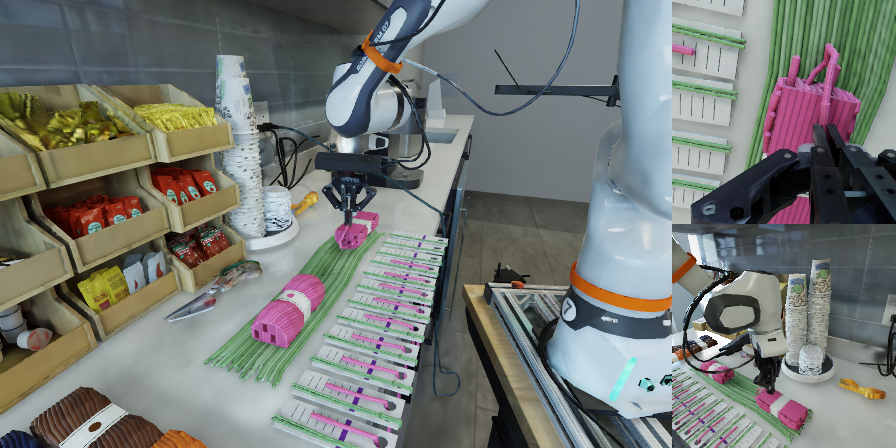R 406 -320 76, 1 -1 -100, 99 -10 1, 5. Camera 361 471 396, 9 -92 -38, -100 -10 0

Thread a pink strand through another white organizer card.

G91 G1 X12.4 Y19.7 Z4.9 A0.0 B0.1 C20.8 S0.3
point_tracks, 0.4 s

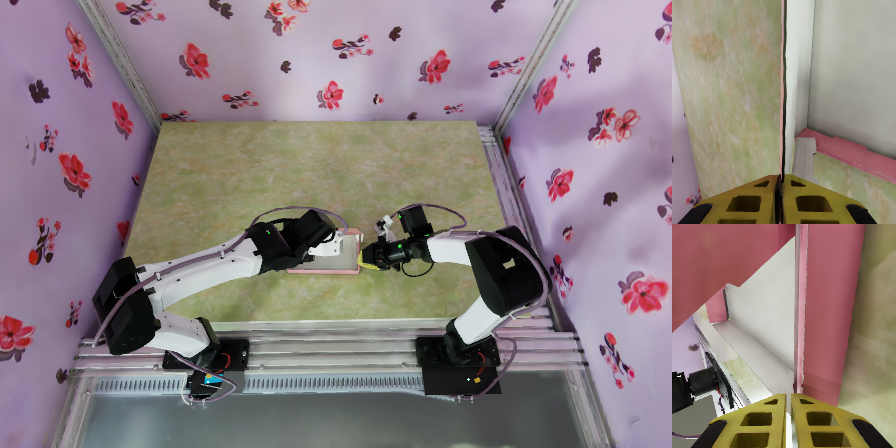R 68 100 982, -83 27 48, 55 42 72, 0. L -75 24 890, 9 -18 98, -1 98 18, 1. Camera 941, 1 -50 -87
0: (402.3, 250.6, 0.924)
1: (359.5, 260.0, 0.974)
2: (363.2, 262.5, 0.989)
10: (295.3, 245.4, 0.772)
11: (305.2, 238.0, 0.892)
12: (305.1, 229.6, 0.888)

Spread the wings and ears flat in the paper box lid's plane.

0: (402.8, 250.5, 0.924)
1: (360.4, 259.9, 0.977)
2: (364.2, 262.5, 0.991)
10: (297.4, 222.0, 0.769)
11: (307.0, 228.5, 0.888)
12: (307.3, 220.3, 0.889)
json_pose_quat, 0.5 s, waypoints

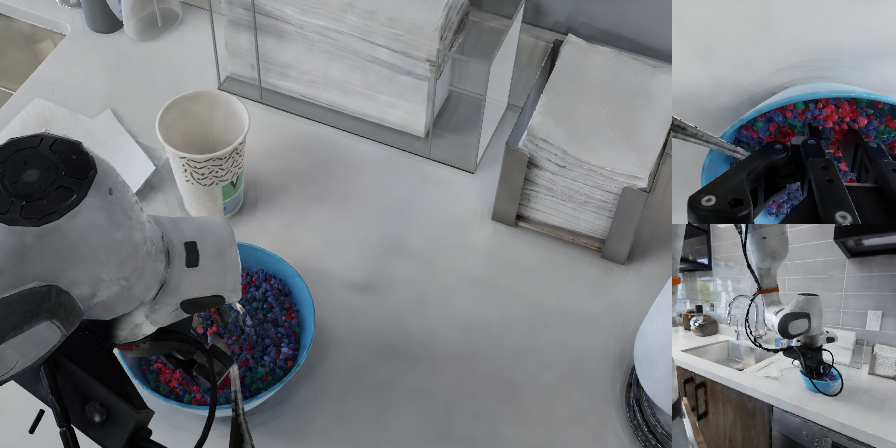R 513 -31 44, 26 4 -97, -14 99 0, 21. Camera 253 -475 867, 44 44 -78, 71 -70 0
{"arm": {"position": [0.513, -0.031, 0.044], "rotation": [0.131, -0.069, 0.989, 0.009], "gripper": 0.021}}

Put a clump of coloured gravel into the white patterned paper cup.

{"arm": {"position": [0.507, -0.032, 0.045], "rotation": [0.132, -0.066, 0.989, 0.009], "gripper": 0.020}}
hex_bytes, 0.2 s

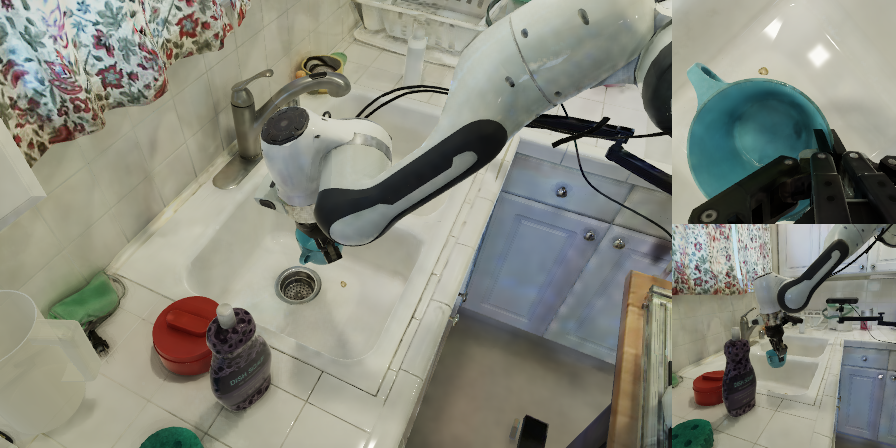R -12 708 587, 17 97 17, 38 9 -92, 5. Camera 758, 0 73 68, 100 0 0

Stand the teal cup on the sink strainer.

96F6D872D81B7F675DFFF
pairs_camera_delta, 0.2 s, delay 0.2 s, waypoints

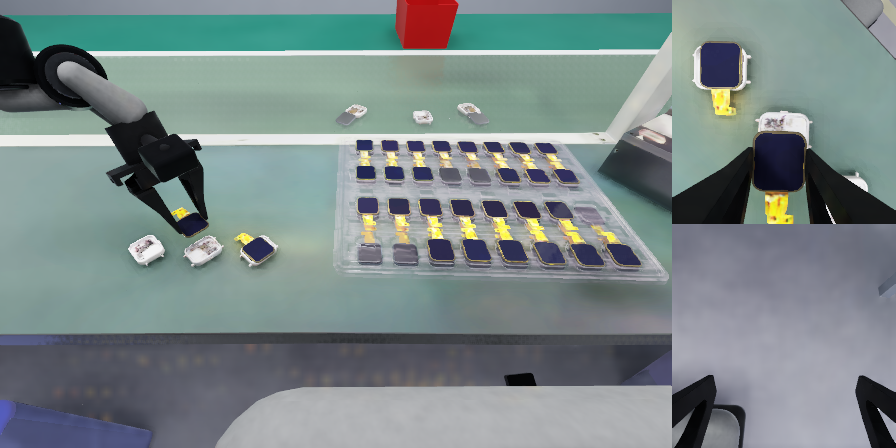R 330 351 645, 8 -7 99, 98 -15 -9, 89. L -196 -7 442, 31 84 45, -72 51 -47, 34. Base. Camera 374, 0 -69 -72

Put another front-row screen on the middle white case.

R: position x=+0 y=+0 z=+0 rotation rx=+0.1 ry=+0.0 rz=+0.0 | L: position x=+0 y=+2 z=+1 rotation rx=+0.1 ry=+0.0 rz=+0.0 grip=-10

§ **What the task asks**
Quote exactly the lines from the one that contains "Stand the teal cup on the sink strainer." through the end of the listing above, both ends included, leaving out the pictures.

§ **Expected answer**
Stand the teal cup on the sink strainer.

96F6D872D81B7F675DFFF
pairs_camera_delta, 0.2 s, delay 0.2 s, waypoints

R 330 351 645, 8 -7 99, 98 -15 -9, 89. L -196 -7 442, 31 84 45, -72 51 -47, 34. Base. Camera 374, 0 -69 -72

Put another front-row screen on the middle white case.

R: position x=+0 y=+0 z=+0 rotation rx=+0.1 ry=+0.0 rz=+0.0 | L: position x=+0 y=+2 z=+1 rotation rx=+0.1 ry=+0.0 rz=+0.0 grip=-10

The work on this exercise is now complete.